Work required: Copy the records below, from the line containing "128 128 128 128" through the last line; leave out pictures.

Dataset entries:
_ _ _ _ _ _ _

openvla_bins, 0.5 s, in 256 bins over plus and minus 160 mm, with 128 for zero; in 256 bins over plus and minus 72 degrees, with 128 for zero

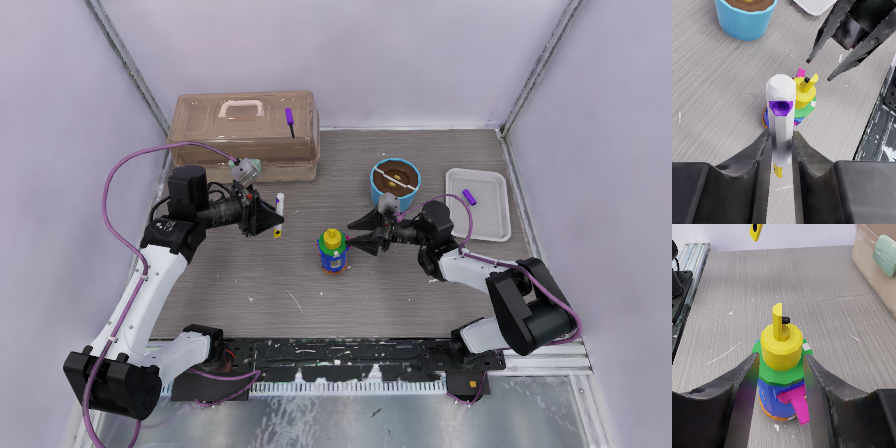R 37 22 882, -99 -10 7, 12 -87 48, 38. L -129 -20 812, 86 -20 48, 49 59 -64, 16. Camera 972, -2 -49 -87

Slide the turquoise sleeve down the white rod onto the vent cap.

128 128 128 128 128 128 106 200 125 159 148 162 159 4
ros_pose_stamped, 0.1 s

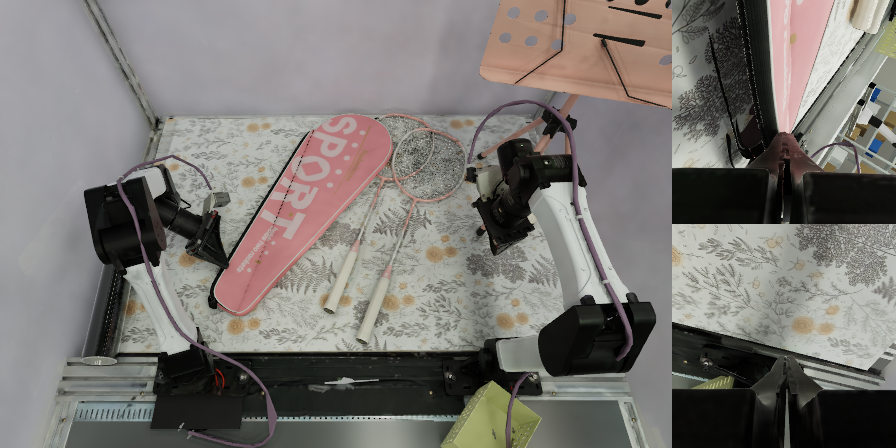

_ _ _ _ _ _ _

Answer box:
128 128 128 128 128 128 106 200 125 159 148 162 159 4
ros_pose_stamped, 0.1 s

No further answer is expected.